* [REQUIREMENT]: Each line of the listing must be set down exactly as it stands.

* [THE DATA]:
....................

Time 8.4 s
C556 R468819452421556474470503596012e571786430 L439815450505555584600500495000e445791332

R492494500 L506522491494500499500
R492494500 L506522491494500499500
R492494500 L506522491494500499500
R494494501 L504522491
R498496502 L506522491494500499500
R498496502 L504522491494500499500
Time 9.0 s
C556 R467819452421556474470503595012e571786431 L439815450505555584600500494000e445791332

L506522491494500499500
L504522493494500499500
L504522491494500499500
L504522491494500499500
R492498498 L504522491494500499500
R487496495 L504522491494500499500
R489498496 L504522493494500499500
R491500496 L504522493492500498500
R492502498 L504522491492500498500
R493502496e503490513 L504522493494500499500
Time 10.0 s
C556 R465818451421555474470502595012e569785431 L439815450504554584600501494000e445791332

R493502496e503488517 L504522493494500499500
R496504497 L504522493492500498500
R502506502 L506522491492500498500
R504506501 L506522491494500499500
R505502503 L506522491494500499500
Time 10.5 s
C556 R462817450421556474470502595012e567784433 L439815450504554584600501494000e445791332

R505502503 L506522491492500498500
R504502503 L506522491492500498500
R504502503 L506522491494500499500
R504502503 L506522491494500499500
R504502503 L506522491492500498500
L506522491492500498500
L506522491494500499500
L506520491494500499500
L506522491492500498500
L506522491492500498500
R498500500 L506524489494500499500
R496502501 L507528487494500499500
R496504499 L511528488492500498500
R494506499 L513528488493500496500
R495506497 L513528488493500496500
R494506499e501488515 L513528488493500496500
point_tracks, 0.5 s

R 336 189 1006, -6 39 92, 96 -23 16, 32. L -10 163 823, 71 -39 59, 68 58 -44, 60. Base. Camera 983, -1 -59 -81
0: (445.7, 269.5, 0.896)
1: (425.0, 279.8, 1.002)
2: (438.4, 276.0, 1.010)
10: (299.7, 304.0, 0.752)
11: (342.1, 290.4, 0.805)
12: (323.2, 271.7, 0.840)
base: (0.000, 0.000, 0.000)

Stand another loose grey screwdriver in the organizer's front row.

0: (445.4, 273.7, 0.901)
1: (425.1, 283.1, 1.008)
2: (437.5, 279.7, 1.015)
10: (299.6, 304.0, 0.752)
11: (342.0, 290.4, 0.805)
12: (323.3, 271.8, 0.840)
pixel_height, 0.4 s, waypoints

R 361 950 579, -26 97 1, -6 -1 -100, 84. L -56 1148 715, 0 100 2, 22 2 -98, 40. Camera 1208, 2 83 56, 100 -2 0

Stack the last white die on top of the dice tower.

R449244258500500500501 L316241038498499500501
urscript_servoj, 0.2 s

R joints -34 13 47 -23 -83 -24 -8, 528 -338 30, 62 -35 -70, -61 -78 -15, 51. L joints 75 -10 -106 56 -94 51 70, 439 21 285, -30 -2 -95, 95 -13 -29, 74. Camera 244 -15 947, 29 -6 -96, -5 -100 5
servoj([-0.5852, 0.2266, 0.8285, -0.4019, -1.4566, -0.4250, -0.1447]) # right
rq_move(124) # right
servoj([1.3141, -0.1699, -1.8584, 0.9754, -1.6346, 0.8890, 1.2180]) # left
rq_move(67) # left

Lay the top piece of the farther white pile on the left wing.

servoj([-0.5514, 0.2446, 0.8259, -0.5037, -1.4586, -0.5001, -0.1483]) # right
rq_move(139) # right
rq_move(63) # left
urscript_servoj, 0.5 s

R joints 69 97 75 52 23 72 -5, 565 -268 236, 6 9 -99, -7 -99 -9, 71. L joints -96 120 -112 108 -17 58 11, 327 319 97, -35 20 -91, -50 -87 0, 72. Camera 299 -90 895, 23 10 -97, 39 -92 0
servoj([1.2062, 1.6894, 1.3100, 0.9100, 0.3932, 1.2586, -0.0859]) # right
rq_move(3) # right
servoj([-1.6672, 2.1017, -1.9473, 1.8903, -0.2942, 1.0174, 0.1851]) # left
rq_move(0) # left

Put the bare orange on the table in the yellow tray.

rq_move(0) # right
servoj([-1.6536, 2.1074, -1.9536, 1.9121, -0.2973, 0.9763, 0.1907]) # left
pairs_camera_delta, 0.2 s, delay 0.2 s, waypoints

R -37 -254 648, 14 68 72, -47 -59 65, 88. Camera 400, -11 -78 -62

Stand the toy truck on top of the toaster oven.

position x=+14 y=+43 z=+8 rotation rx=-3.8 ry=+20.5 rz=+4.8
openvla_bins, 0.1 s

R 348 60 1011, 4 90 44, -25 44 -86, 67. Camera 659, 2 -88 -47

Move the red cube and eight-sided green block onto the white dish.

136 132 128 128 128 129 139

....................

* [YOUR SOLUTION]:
Time 8.4 s
C556 R468819452421556474470503596012e571786430 L439815450505555584600500495000e445791332

R492494500 L506522491494500499500
R492494500 L506522491494500499500
R492494500 L506522491494500499500
R494494501 L504522491
R498496502 L506522491494500499500
R498496502 L504522491494500499500
Time 9.0 s
C556 R467819452421556474470503595012e571786431 L439815450505555584600500494000e445791332

L506522491494500499500
L504522493494500499500
L504522491494500499500
L504522491494500499500
R492498498 L504522491494500499500
R487496495 L504522491494500499500
R489498496 L504522493494500499500
R491500496 L504522493492500498500
R492502498 L504522491492500498500
R493502496e503490513 L504522493494500499500
Time 10.0 s
C556 R465818451421555474470502595012e569785431 L439815450504554584600501494000e445791332

R493502496e503488517 L504522493494500499500
R496504497 L504522493492500498500
R502506502 L506522491492500498500
R504506501 L506522491494500499500
R505502503 L506522491494500499500
Time 10.5 s
C556 R462817450421556474470502595012e567784433 L439815450504554584600501494000e445791332

R505502503 L506522491492500498500
R504502503 L506522491492500498500
R504502503 L506522491494500499500
R504502503 L506522491494500499500
R504502503 L506522491492500498500
L506522491492500498500
L506522491494500499500
L506520491494500499500
L506522491492500498500
L506522491492500498500
R498500500 L506524489494500499500
R496502501 L507528487494500499500
R496504499 L511528488492500498500
R494506499 L513528488493500496500
R495506497 L513528488493500496500
R494506499e501488515 L513528488493500496500
point_tracks, 0.5 s

R 336 189 1006, -6 39 92, 96 -23 16, 32. L -10 163 823, 71 -39 59, 68 58 -44, 60. Base. Camera 983, -1 -59 -81
0: (445.7, 269.5, 0.896)
1: (425.0, 279.8, 1.002)
2: (438.4, 276.0, 1.010)
10: (299.7, 304.0, 0.752)
11: (342.1, 290.4, 0.805)
12: (323.2, 271.7, 0.840)
base: (0.000, 0.000, 0.000)

Stand another loose grey screwdriver in the organizer's front row.

0: (445.4, 273.7, 0.901)
1: (425.1, 283.1, 1.008)
2: (437.5, 279.7, 1.015)
10: (299.6, 304.0, 0.752)
11: (342.0, 290.4, 0.805)
12: (323.3, 271.8, 0.840)
pixel_height, 0.4 s, waypoints

R 361 950 579, -26 97 1, -6 -1 -100, 84. L -56 1148 715, 0 100 2, 22 2 -98, 40. Camera 1208, 2 83 56, 100 -2 0

Stack the last white die on top of the dice tower.

R449244258500500500501 L316241038498499500501
urscript_servoj, 0.2 s

R joints -34 13 47 -23 -83 -24 -8, 528 -338 30, 62 -35 -70, -61 -78 -15, 51. L joints 75 -10 -106 56 -94 51 70, 439 21 285, -30 -2 -95, 95 -13 -29, 74. Camera 244 -15 947, 29 -6 -96, -5 -100 5
servoj([-0.5852, 0.2266, 0.8285, -0.4019, -1.4566, -0.4250, -0.1447]) # right
rq_move(124) # right
servoj([1.3141, -0.1699, -1.8584, 0.9754, -1.6346, 0.8890, 1.2180]) # left
rq_move(67) # left

Lay the top piece of the farther white pile on the left wing.

servoj([-0.5514, 0.2446, 0.8259, -0.5037, -1.4586, -0.5001, -0.1483]) # right
rq_move(139) # right
rq_move(63) # left
urscript_servoj, 0.5 s

R joints 69 97 75 52 23 72 -5, 565 -268 236, 6 9 -99, -7 -99 -9, 71. L joints -96 120 -112 108 -17 58 11, 327 319 97, -35 20 -91, -50 -87 0, 72. Camera 299 -90 895, 23 10 -97, 39 -92 0
servoj([1.2062, 1.6894, 1.3100, 0.9100, 0.3932, 1.2586, -0.0859]) # right
rq_move(3) # right
servoj([-1.6672, 2.1017, -1.9473, 1.8903, -0.2942, 1.0174, 0.1851]) # left
rq_move(0) # left

Put the bare orange on the table in the yellow tray.

rq_move(0) # right
servoj([-1.6536, 2.1074, -1.9536, 1.9121, -0.2973, 0.9763, 0.1907]) # left
pairs_camera_delta, 0.2 s, delay 0.2 s, waypoints

R -37 -254 648, 14 68 72, -47 -59 65, 88. Camera 400, -11 -78 -62

Stand the toy truck on top of the toaster oven.

position x=+14 y=+43 z=+8 rotation rx=-3.8 ry=+20.5 rz=+4.8
openvla_bins, 0.1 s

R 348 60 1011, 4 90 44, -25 44 -86, 67. Camera 659, 2 -88 -47

Move the red cube and eight-sided green block onto the white dish.

136 132 128 128 128 129 139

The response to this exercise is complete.